- Education: Borough Road College
- Occupation(s): Film director and writer

= Kolton Lee =

British film director and writer

 Kolton Lee is a British film director, crime novelist, and former journalist and editor of The Voice.

==Life and career==
His parents came from the Caribbean island of Montserrat. They met in London, England, in the 1950s. When the couple split, their two children were sent to a Surrey-based children's home, Reedham School. Lee was seven years old when he arrived there and he remained there until he was 16. At Reedham, Lee discovered a talent for basketball. He went on to represent his county and his country at levels under-17 and U-19 and became a full, senior international player when he turned 20. He combined his playing with attending Borough Road College, part of London University, to study English Literature.

A serious knee injury cut his basketball career short. He started working as a journalist freelancing for a variety of sports publications, he found a full-time job as a sports journalist for The Voice and later became the magazines editor.

From there, he left to join the News on Sunday, the radical, left-wing Sunday tabloid.

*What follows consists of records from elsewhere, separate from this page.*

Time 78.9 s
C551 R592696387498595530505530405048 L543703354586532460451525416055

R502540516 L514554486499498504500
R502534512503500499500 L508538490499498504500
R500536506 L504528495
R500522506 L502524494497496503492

In joining the news team as its News Editor, Kolton became the first black British to be made news editor of a national newspaper. After six months the newspaper went bankrupt and Lee joined the BBC as a documentary researcher.

He later attended National Film and Television School. Upon graduating, he worked as a writer and/or director on a number of television programmes, including a stint at Crucial Films, the production company owned by Lenny Henry.

In 1998, he moved to New York City, United States, where he lived for four years. While there he made his first independent short drama, American Mod. While living in New York, Lee wrote and performed his first play, An Evening with Michael Jordan, at the National Black Theatre of Harlem.

He arrived back in London in 2002 and promptly founded the film and television production company Prophet Pictures. Through Prophet Pictures, Lee wrote, directed and produced his first feature film Cherps, winner of a Screen Nation Independent Spirit Film Award. His short film Blood was bought by MTV North America. Kolton's second feature film, Freestyle, was a youth romance with a basketball back drop.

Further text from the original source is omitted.